Meg 2: the review
By Charlotte Stone
If you’re looking for a nonsensical, amusingly goofy shark movie, Meg 2: The Trench might be for you – just don’t expect too much substance.
This isn’t much of a fish out of water compared to other shark movies – but then again, there aren’t that many silly man-eater-related shark scenarios to play with (which are, admittedly, a guilty pleasure of mine). Director Ben Wheatley knows exactly what makes shark movies so fun, and sometimes that really is just simple, sheer stupidity.
It’s hard to tell if this movie is trying to take itself seriously or not. In many ways, the sequel to The Meg (2018) relies on common human fears; there’s something big lurking, unseen, at the bottom of the ocean! Let’s mess with it for some reason! It’s easy to prey on people’s fear of the unknown – the idea of a giant prehistoric shark escaping the deep ocean to chase unsuspecting swimmers isn’t exactly a dream for most. Despite the scientific backbone that these films attempt to rest upon, the basic shark plot has to be outlandish and a little bit silly to succeed. Scientific inaccuracies don’t feel as frustrating when the shark has big teeth and the film is funny and self-aware in its cringiness, obviously parodying the classic tropes and character archetypes of its toothy predecessors.
Unfortunately, the titular megalodon (or rather, the multitude of them in this sequel in an attempt to outdo the first film) don’t actually have much bite to them. Despite all of their teeth, the trio of sharks don’t get to use them as much as a self-indulgent shark disaster story should warrant, and are instead forced to sit back while the team of heroes, namely led by Jonas (Jason Statham) and the hilariously idiotic Jiuming (Wu Jing), battle some unfortunately human villains on an illegal mining operation in the trench, losing some less important members of the team along the way.
Somehow, despite the implication that the titular trench is teeming with unexplored landscapes and unidentified deep sea creatures, the team’s snail-pace slow walk across the seafloor is easily the least interesting part of this film, with frustratingly low lighting and murky visuals that make it difficult to even know which minor, insignificant character has been eaten by a creature you can’t even see properly. The promise of biodiversity falls flat, and it’s hard to even enjoy the megalodons themselves when they aren’t allowed as much time to wreak havoc. Jiuming declares that he is capable of training a captive megalodon, which promptly and predictably escapes the facility (laughably easily) and… does nothing.

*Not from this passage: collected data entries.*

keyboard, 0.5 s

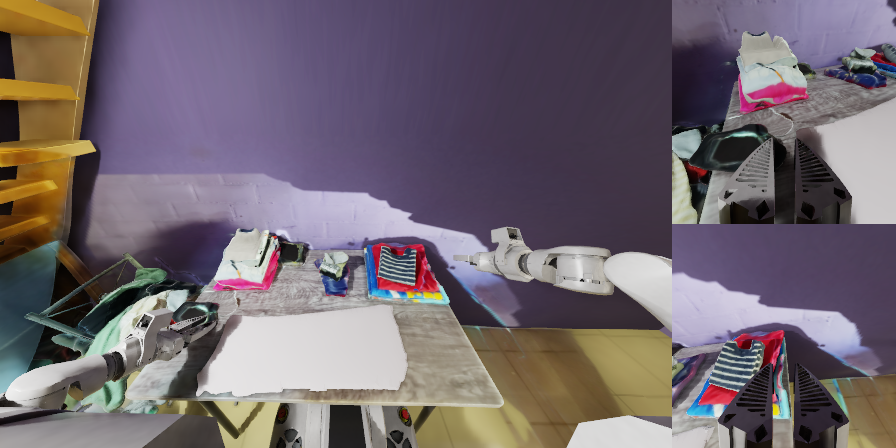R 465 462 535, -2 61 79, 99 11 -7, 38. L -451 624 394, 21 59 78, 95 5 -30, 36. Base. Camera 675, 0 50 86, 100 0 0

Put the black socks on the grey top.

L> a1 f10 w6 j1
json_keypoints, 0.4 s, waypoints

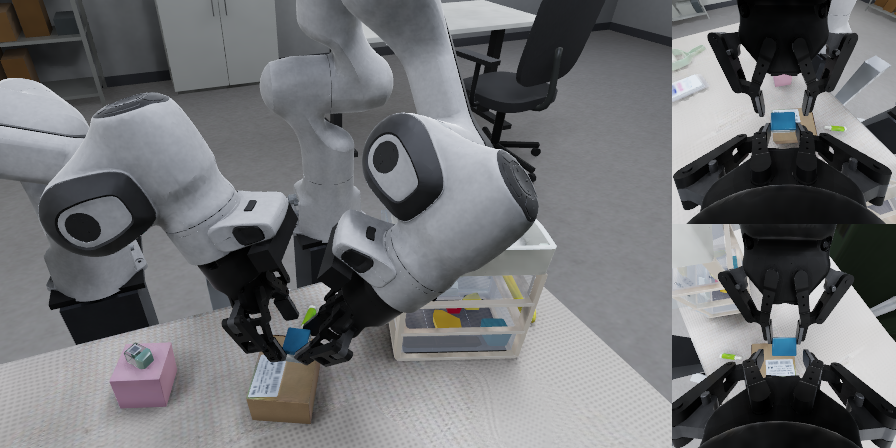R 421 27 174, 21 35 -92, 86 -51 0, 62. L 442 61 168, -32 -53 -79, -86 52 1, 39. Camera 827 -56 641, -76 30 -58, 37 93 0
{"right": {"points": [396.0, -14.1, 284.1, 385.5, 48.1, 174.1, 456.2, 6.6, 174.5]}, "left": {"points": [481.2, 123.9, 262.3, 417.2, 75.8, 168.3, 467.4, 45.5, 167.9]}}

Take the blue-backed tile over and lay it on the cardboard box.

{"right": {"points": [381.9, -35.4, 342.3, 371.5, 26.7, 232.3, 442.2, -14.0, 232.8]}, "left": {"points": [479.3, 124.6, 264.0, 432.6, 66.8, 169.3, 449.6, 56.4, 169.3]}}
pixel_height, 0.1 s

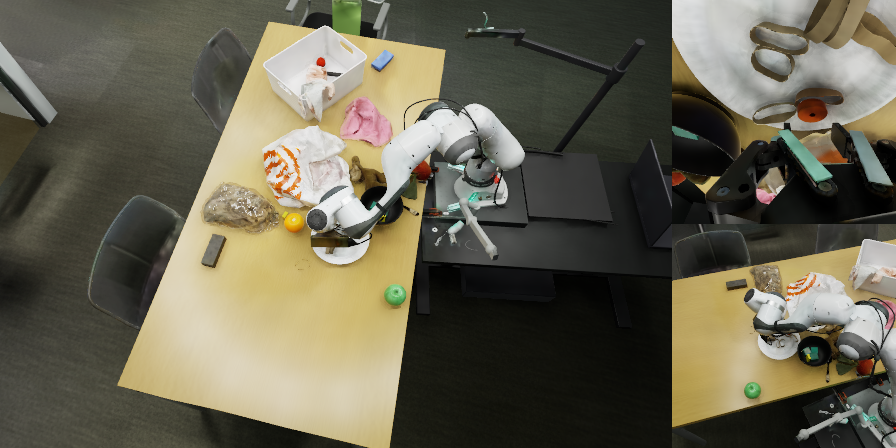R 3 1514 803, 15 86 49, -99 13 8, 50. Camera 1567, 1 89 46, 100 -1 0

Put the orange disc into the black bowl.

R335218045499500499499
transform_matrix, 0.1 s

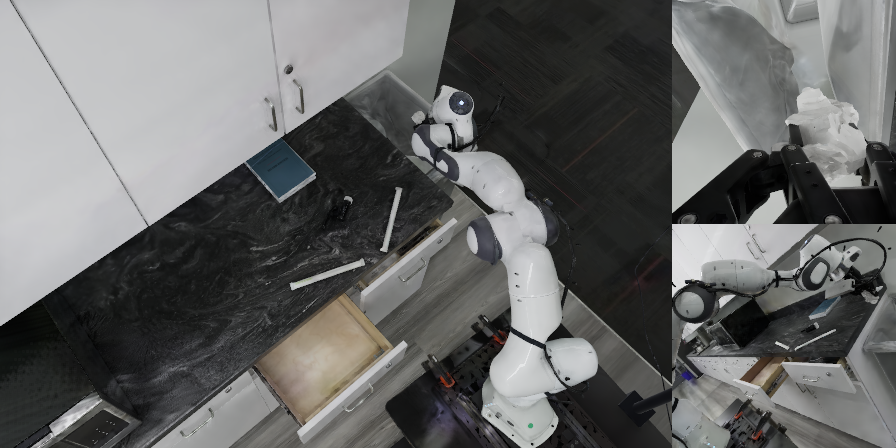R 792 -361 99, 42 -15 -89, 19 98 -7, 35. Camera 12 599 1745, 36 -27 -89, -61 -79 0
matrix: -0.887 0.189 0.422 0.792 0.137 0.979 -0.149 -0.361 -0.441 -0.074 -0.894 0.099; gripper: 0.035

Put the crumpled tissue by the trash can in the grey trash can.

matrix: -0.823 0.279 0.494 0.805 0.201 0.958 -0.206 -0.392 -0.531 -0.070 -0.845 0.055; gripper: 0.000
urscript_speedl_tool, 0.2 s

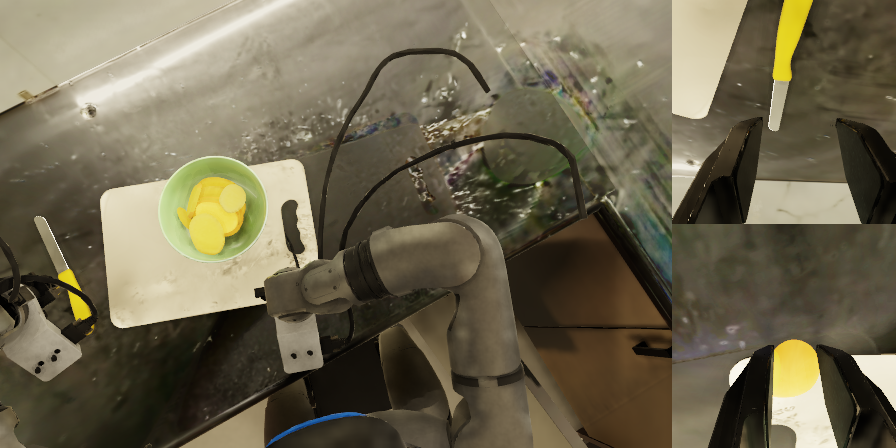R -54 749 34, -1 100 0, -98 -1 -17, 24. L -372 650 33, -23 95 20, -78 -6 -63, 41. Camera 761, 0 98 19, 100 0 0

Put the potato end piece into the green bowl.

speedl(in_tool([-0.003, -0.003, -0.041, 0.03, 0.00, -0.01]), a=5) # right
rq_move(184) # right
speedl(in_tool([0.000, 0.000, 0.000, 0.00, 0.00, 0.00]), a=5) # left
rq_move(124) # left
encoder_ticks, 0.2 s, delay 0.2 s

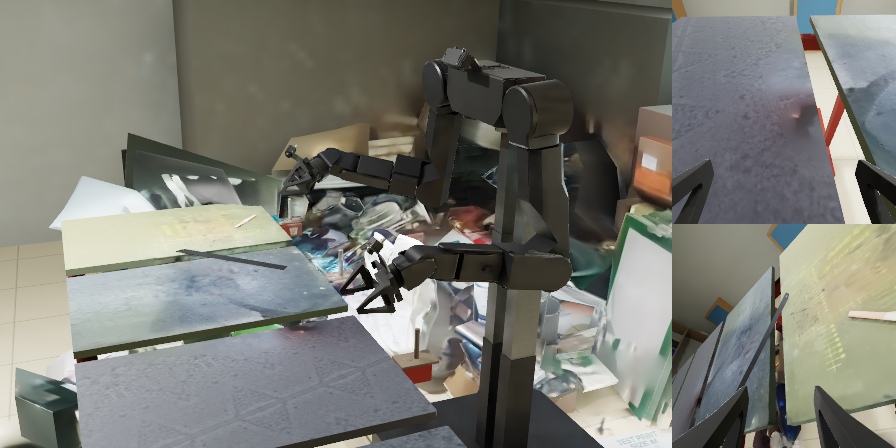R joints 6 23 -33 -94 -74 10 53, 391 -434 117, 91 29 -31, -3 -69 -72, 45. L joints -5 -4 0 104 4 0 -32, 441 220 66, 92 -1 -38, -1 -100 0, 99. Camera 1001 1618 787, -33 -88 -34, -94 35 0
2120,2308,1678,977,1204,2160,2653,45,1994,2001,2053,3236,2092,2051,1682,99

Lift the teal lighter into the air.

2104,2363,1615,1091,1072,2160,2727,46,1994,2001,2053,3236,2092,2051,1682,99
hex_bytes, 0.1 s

Let the sharks eat more people, I say!
That is kind of what movies like this are for, because in this form any attempt at social critique or messages of environmental conservation fall flat.
In fact, the movie’s characters does not get to play with the sharks up close and personal that much at all until the second act of the movie, in which the characters arrive at the aptly named Fun Island and are met with an array of threats – not just the trio of megalodons, but a pack of prehistoric creatures (somehow, unexplained), a giant squid or octopus of some sort that plucks tourists out of the water with large, imposing tentacles, and the laughably bad human villains chasing them around to boot. Finally, things kick into gear, but it’s somewhat frustrating to wait until the final hour to thirty minutes to get to a point where the meg and its threatening friends get to actually play their part.

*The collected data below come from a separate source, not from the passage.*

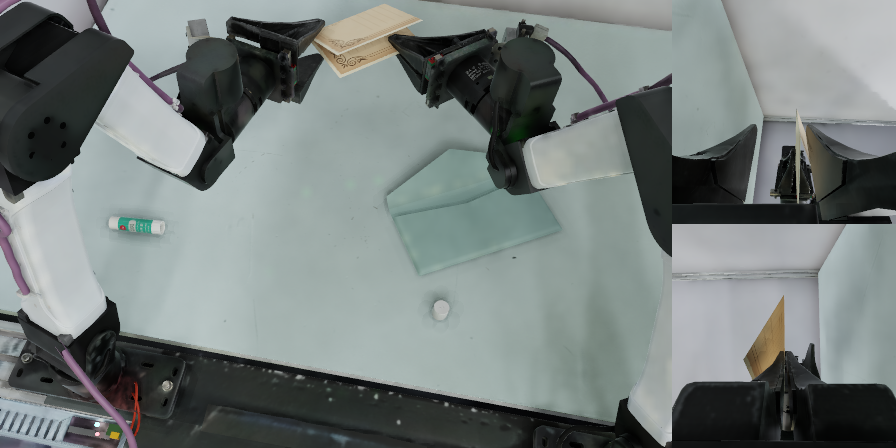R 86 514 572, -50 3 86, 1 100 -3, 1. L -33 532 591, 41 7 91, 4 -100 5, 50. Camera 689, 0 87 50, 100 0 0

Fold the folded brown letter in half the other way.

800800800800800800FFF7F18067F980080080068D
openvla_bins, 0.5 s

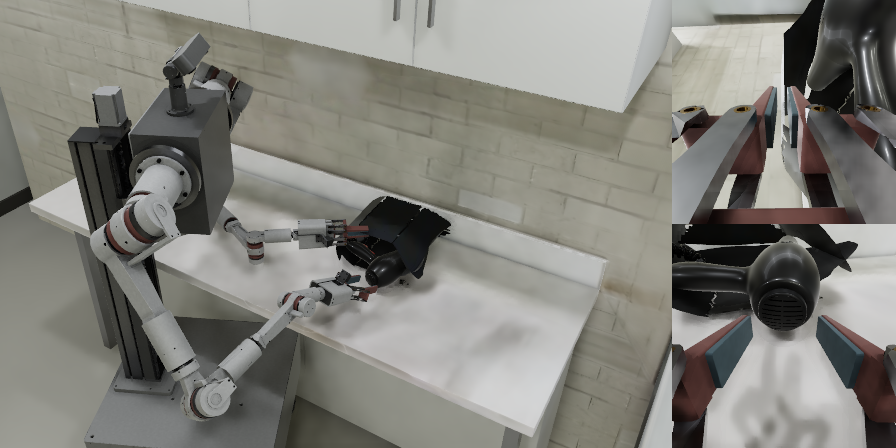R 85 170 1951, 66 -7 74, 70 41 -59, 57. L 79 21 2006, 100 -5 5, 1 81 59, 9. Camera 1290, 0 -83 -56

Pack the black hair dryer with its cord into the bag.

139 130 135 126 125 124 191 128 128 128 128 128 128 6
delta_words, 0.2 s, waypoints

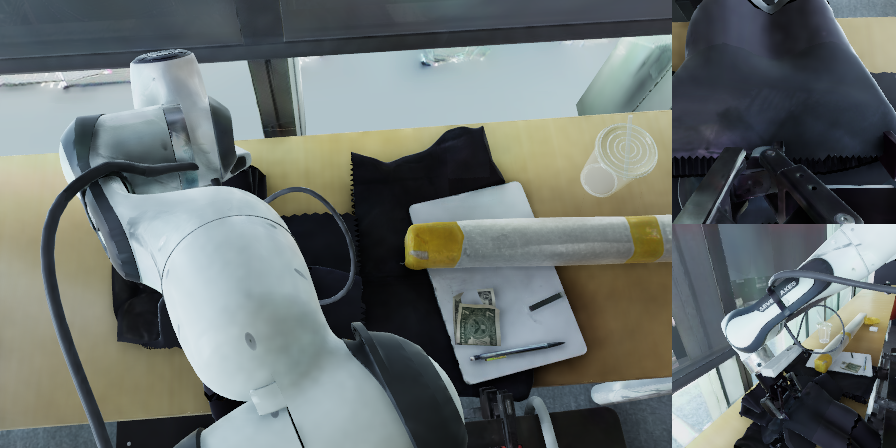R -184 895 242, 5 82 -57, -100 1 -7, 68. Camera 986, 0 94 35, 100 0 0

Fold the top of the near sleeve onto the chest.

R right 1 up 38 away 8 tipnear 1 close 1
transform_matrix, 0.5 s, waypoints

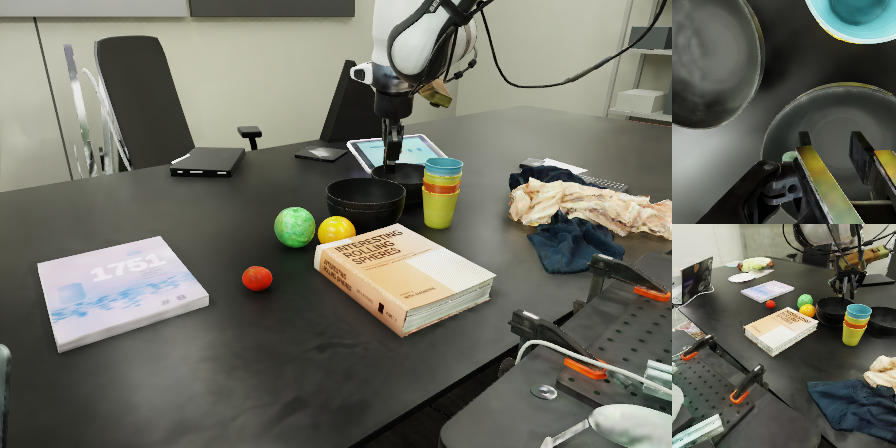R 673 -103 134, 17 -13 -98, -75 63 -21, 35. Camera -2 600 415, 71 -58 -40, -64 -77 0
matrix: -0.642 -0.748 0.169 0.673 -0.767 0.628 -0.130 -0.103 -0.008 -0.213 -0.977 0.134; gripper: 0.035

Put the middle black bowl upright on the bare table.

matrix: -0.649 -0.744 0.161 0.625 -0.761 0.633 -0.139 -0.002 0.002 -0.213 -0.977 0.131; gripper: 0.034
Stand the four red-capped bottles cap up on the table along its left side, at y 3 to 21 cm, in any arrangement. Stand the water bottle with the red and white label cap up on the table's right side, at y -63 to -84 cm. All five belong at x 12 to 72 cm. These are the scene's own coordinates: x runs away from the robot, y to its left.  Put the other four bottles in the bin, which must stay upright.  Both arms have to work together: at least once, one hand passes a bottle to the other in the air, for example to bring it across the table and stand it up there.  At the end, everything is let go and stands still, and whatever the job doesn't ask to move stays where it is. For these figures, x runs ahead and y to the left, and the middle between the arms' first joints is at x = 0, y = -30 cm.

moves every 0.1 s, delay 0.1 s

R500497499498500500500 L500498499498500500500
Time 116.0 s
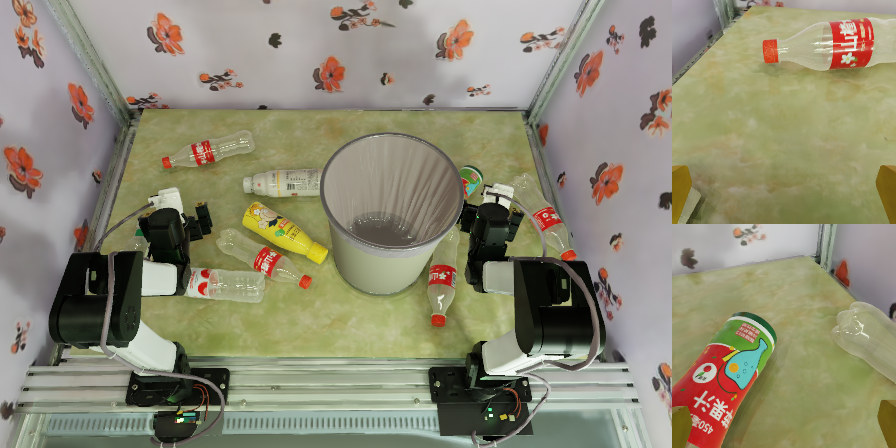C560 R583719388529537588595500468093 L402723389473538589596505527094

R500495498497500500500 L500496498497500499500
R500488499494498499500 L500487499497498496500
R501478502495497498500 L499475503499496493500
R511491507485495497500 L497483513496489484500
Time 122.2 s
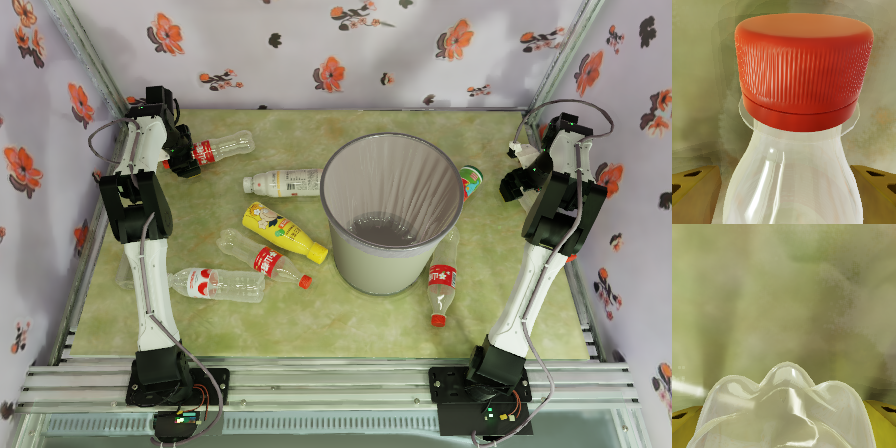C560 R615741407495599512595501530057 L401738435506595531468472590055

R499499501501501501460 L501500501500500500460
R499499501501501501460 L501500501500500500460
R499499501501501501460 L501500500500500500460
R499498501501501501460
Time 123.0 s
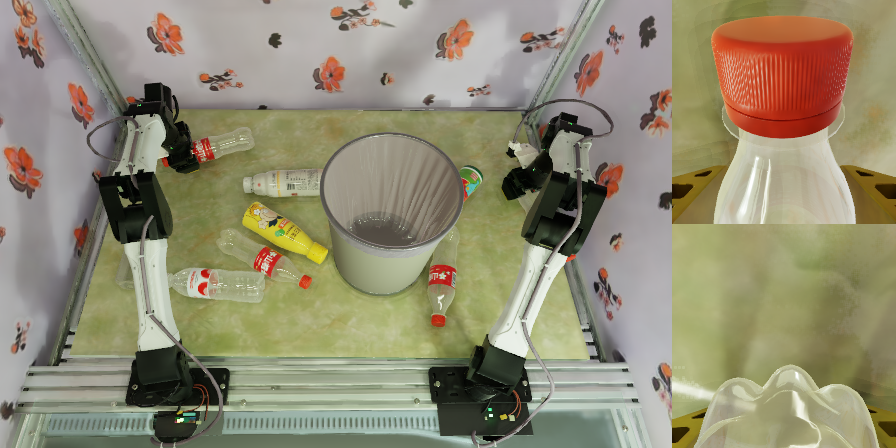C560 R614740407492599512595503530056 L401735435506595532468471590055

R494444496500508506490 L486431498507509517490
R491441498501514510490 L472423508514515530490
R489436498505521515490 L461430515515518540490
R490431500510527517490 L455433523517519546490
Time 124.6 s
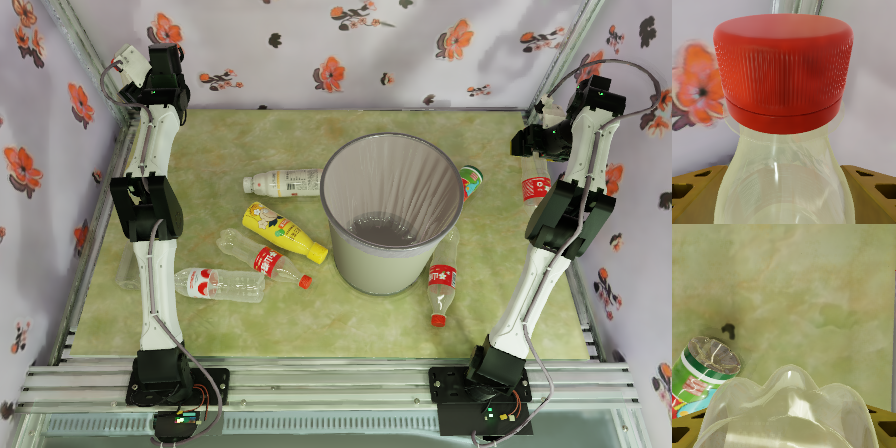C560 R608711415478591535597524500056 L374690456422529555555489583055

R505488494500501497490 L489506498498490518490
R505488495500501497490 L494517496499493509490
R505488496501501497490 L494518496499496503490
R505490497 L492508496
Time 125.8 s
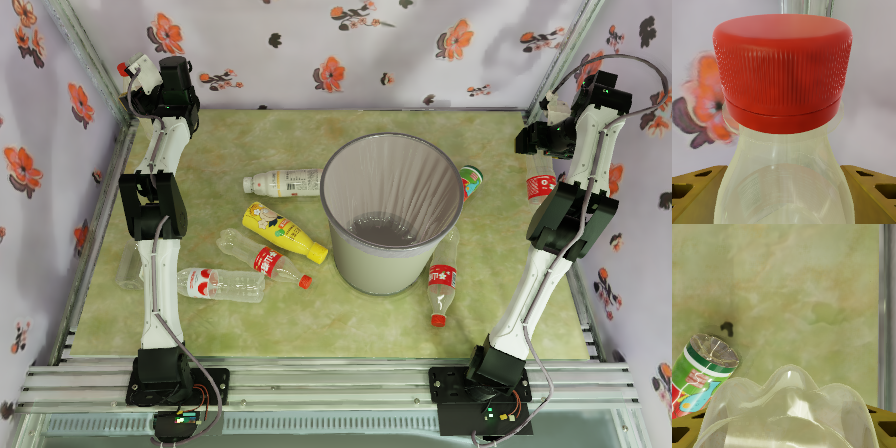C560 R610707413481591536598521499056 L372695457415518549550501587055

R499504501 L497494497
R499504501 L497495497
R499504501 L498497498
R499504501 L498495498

Meg 2: The Trench is laughably surface level, and there’s nothing wrong with that. It’s fun to indulge in giant shark movies knowing exactly what to expect. We know that Jason Statham’s character will come out on the other side having killed some sharks and being generally sarcastic, and it’s remarkably predictable which characters will survive and which ones will not.
Wheatley knows exactly what film he has directed into existence, but as fun as this self-awareness is, it doesn’t have the charm, heart or imagination to tip this film’s rating upwards.
Still, this movie’s indulgence in its flaws are vastly entertaining. It’s no Jaws, but sitting in the cinema for this is a fun time nonetheless when you know not to expect too much. The art of the perfect shark movie is a fine one, and Meg 2: The Trench fails it in all of the right ways – although it could use a little bit more shark.